We posted earlier about a problem affecting the elzar Web server. While we were investigating the cause of that, the same thing happened on another Web server, “calculon”, causing a separate outage for customers on that server from 2:34 PM to 2:43 PM Pacific time this afternoon.
During this period, Web sites on that server were unavailable and incoming e-mail was delayed. (The Web server was slow for about six minutes after it was restarted, too.)
On both servers, high disk and memory usage caused the load to skyrocket to the point where they effectively stopped responding.
The good news is that we have narrowed down the cause, so it shouldn’t happen again. A bug in one of our maintenance programs that runs on each server was almost certainly responsible. The bug has been fixed.
We sincerely apologize for this issue, and regret the inconvenience it caused for customers hosted on these servers. Other servers were not affected.
The “elzar” Web server experienced high load between 5.40 and 6.00 AM Pacific time this morning, April 15. This resulted in slow Web sites and some interruption of service. (Some e-mail activity was delayed, but no e-mail was lost.)
We sincerely apologize for this problem. We consider this type of failure to be unacceptable, and are looking into the cause of the problem so that we can take the appropriate steps to prevent it from happening again.
As we’ve already posted, some of our Web servers will be restarted tonight at 11 PM Pacific time.
We’re adding the “zapp” Web server to that list so we can replace a RAID array disk that caused a problem on that server earlier today.
Update: The maintenance was completed with less than five minutes of “downtime”.
The “zapp” Web server was unavailable between 3:43 and 3.53 AM Pacific time this morning, April 4. This resulted in an interruption of service for Web sites on that server. (Some e-mail activity was delayed, but no e-mail was lost.)
We sincerely apologize for this problem.

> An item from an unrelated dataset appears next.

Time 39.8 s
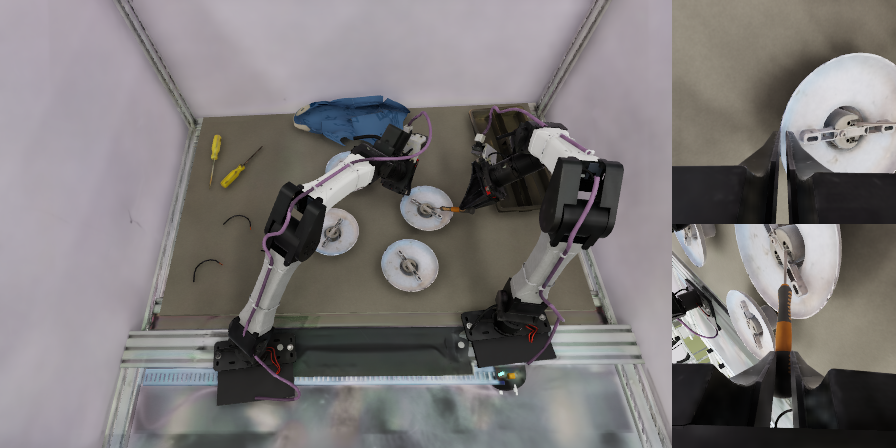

We consider this type of failure to be unacceptable, and are looking into the cause of the problem so that we can take the appropriate steps to prevent it from happening again.
At approximately 11:00 PM Pacific time on Friday, April 3, the “flexo”, “mom” and “elzar” servers will be restarted. As a result, Web site and e-mail service for some customers will be unavailable for approximately five minutes.

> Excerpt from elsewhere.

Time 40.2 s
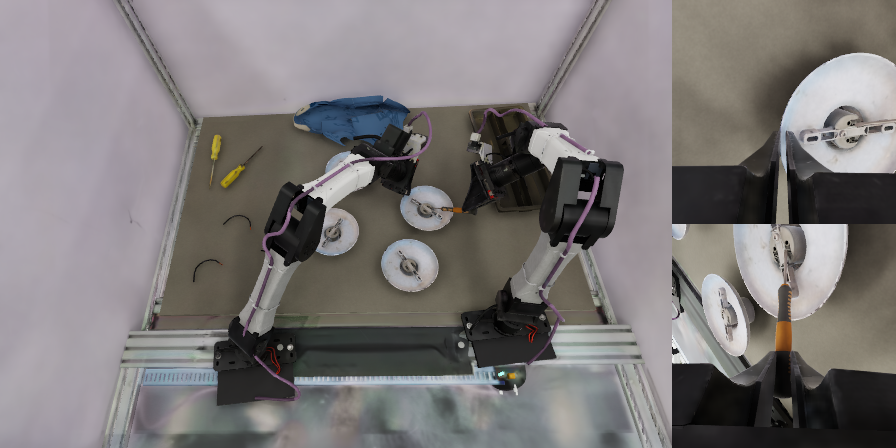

No e-mail will be lost, of course; incoming mail will just be slightly delayed.
We apologize for any inconvenience this may cause. This maintenance is necessary to install an updated “kernel” on our servers, as described in an earlier post.
Update: We’re also going to include the “zapp” server in this maintenance to replace a disk in the RAID array.

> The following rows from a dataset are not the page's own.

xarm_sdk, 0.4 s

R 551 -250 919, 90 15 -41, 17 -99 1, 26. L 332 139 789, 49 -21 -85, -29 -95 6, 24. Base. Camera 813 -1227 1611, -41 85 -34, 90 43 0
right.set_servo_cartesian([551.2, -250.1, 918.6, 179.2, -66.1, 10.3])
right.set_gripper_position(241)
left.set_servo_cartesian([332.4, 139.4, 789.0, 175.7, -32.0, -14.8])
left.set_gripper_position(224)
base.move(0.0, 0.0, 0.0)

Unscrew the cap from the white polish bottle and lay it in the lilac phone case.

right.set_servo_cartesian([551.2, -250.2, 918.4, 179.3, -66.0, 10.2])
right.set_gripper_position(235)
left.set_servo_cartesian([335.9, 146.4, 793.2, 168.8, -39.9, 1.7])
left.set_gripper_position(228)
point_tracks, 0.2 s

Update 2: The maintenance was completed with less than five minutes of “downtime”.
We recently had a server that twice “crashed” and needed manually restarting. We’ve identified the cause of that problem — an apparent bug in Linux kernel version 2.6.26 — and made some changes to ensure that it doesn’t affect our customers again.
However, we didn’t find any information about this problem when searching the Internet, so we’re describing the details here in the hope that it helps someone else.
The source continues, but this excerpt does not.